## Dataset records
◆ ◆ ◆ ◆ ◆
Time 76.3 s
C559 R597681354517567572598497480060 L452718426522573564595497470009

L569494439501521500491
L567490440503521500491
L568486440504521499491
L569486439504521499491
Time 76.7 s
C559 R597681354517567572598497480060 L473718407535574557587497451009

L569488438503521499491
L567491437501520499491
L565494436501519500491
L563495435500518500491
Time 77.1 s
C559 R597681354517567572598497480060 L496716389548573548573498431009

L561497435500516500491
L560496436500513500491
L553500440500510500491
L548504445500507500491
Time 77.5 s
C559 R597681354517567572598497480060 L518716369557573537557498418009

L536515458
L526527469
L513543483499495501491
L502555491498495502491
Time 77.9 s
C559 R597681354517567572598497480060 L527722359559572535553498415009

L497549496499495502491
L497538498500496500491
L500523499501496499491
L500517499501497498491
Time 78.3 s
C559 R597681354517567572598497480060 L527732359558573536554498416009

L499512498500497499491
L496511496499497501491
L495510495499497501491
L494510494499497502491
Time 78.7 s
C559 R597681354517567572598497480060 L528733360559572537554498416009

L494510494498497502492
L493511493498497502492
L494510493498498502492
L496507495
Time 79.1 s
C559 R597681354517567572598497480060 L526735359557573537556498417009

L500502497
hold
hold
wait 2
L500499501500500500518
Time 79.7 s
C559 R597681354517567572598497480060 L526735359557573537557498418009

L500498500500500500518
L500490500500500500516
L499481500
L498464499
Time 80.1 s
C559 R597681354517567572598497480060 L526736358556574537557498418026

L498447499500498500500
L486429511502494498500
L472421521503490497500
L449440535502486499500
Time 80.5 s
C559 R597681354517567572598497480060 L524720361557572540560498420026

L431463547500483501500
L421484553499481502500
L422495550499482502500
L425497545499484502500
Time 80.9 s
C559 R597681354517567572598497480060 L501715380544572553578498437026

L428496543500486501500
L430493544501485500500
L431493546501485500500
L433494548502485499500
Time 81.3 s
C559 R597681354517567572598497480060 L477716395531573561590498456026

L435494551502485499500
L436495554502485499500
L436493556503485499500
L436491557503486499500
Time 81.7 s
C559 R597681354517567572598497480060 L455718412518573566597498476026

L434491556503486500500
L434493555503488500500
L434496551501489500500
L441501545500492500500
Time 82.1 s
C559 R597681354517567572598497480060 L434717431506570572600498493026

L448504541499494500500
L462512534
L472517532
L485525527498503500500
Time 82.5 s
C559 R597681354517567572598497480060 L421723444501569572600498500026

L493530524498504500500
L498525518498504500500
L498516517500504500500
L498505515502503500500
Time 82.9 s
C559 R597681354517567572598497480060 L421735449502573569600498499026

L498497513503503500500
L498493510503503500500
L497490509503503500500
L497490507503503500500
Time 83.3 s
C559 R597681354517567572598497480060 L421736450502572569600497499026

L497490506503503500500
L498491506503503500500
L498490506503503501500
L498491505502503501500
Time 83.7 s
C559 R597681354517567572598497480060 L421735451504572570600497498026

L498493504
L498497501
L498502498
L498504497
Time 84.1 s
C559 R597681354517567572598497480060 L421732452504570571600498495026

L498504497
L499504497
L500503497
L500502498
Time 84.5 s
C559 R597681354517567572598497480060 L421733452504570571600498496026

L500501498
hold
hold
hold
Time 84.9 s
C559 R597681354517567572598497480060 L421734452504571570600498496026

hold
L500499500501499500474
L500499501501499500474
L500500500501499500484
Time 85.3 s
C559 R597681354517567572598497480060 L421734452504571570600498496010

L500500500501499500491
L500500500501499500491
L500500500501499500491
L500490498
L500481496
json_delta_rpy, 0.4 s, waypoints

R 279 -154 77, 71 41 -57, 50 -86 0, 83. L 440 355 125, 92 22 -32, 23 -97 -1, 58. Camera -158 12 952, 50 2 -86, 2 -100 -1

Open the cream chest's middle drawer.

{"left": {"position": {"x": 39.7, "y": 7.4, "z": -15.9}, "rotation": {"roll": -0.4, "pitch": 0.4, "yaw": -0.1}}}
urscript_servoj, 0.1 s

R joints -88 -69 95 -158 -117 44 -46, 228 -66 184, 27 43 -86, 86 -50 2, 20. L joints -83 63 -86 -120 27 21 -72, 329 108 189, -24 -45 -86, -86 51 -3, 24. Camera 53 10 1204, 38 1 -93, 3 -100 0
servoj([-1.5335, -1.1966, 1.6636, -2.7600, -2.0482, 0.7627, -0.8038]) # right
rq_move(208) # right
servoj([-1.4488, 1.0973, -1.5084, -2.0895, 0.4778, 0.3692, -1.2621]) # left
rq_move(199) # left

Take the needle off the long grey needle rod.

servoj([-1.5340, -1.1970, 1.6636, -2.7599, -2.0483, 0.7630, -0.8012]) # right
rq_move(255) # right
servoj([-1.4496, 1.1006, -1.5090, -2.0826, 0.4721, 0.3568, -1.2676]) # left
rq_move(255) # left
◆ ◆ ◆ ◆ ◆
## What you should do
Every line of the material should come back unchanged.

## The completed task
Time 76.3 s
C559 R597681354517567572598497480060 L452718426522573564595497470009

L569494439501521500491
L567490440503521500491
L568486440504521499491
L569486439504521499491
Time 76.7 s
C559 R597681354517567572598497480060 L473718407535574557587497451009

L569488438503521499491
L567491437501520499491
L565494436501519500491
L563495435500518500491
Time 77.1 s
C559 R597681354517567572598497480060 L496716389548573548573498431009

L561497435500516500491
L560496436500513500491
L553500440500510500491
L548504445500507500491
Time 77.5 s
C559 R597681354517567572598497480060 L518716369557573537557498418009

L536515458
L526527469
L513543483499495501491
L502555491498495502491
Time 77.9 s
C559 R597681354517567572598497480060 L527722359559572535553498415009

L497549496499495502491
L497538498500496500491
L500523499501496499491
L500517499501497498491
Time 78.3 s
C559 R597681354517567572598497480060 L527732359558573536554498416009

L499512498500497499491
L496511496499497501491
L495510495499497501491
L494510494499497502491
Time 78.7 s
C559 R597681354517567572598497480060 L528733360559572537554498416009

L494510494498497502492
L493511493498497502492
L494510493498498502492
L496507495
Time 79.1 s
C559 R597681354517567572598497480060 L526735359557573537556498417009

L500502497
hold
hold
wait 2
L500499501500500500518
Time 79.7 s
C559 R597681354517567572598497480060 L526735359557573537557498418009

L500498500500500500518
L500490500500500500516
L499481500
L498464499
Time 80.1 s
C559 R597681354517567572598497480060 L526736358556574537557498418026

L498447499500498500500
L486429511502494498500
L472421521503490497500
L449440535502486499500
Time 80.5 s
C559 R597681354517567572598497480060 L524720361557572540560498420026

L431463547500483501500
L421484553499481502500
L422495550499482502500
L425497545499484502500
Time 80.9 s
C559 R597681354517567572598497480060 L501715380544572553578498437026

L428496543500486501500
L430493544501485500500
L431493546501485500500
L433494548502485499500
Time 81.3 s
C559 R597681354517567572598497480060 L477716395531573561590498456026

L435494551502485499500
L436495554502485499500
L436493556503485499500
L436491557503486499500
Time 81.7 s
C559 R597681354517567572598497480060 L455718412518573566597498476026

L434491556503486500500
L434493555503488500500
L434496551501489500500
L441501545500492500500
Time 82.1 s
C559 R597681354517567572598497480060 L434717431506570572600498493026

L448504541499494500500
L462512534
L472517532
L485525527498503500500
Time 82.5 s
C559 R597681354517567572598497480060 L421723444501569572600498500026

L493530524498504500500
L498525518498504500500
L498516517500504500500
L498505515502503500500
Time 82.9 s
C559 R597681354517567572598497480060 L421735449502573569600498499026

L498497513503503500500
L498493510503503500500
L497490509503503500500
L497490507503503500500
Time 83.3 s
C559 R597681354517567572598497480060 L421736450502572569600497499026

L497490506503503500500
L498491506503503500500
L498490506503503501500
L498491505502503501500
Time 83.7 s
C559 R597681354517567572598497480060 L421735451504572570600497498026

L498493504
L498497501
L498502498
L498504497
Time 84.1 s
C559 R597681354517567572598497480060 L421732452504570571600498495026

L498504497
L499504497
L500503497
L500502498
Time 84.5 s
C559 R597681354517567572598497480060 L421733452504570571600498496026

L500501498
hold
hold
hold
Time 84.9 s
C559 R597681354517567572598497480060 L421734452504571570600498496026

hold
L500499500501499500474
L500499501501499500474
L500500500501499500484
Time 85.3 s
C559 R597681354517567572598497480060 L421734452504571570600498496010

L500500500501499500491
L500500500501499500491
L500500500501499500491
L500490498
L500481496
json_delta_rpy, 0.4 s, waypoints

R 279 -154 77, 71 41 -57, 50 -86 0, 83. L 440 355 125, 92 22 -32, 23 -97 -1, 58. Camera -158 12 952, 50 2 -86, 2 -100 -1

Open the cream chest's middle drawer.

{"left": {"position": {"x": 39.7, "y": 7.4, "z": -15.9}, "rotation": {"roll": -0.4, "pitch": 0.4, "yaw": -0.1}}}
urscript_servoj, 0.1 s

R joints -88 -69 95 -158 -117 44 -46, 228 -66 184, 27 43 -86, 86 -50 2, 20. L joints -83 63 -86 -120 27 21 -72, 329 108 189, -24 -45 -86, -86 51 -3, 24. Camera 53 10 1204, 38 1 -93, 3 -100 0
servoj([-1.5335, -1.1966, 1.6636, -2.7600, -2.0482, 0.7627, -0.8038]) # right
rq_move(208) # right
servoj([-1.4488, 1.0973, -1.5084, -2.0895, 0.4778, 0.3692, -1.2621]) # left
rq_move(199) # left

Take the needle off the long grey needle rod.

servoj([-1.5340, -1.1970, 1.6636, -2.7599, -2.0483, 0.7630, -0.8012]) # right
rq_move(255) # right
servoj([-1.4496, 1.1006, -1.5090, -2.0826, 0.4721, 0.3568, -1.2676]) # left
rq_move(255) # left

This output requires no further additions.